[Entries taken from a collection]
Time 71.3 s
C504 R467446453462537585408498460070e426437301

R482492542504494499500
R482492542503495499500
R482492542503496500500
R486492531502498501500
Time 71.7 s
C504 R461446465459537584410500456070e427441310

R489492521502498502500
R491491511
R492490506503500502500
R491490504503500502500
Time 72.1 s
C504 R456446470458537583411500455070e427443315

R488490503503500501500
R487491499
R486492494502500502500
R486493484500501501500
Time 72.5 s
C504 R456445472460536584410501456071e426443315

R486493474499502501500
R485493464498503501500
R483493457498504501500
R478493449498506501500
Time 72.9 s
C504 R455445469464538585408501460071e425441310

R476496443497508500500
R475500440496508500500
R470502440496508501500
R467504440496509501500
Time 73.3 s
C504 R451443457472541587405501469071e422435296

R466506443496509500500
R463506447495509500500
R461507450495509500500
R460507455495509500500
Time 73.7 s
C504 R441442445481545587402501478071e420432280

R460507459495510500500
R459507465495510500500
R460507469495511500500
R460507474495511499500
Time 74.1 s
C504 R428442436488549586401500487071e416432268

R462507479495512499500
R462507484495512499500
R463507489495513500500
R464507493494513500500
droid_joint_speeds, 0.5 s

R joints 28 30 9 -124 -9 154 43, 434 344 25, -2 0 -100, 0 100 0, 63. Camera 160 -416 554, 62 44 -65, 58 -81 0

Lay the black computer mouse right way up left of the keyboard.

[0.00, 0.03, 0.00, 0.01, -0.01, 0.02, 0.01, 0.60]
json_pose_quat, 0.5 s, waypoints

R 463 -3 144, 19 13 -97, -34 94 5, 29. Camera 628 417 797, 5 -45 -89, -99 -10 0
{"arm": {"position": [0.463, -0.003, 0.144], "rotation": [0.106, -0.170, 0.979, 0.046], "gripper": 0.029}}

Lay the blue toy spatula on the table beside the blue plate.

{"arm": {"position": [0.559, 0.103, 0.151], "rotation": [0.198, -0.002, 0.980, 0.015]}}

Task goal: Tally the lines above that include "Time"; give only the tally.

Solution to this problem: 8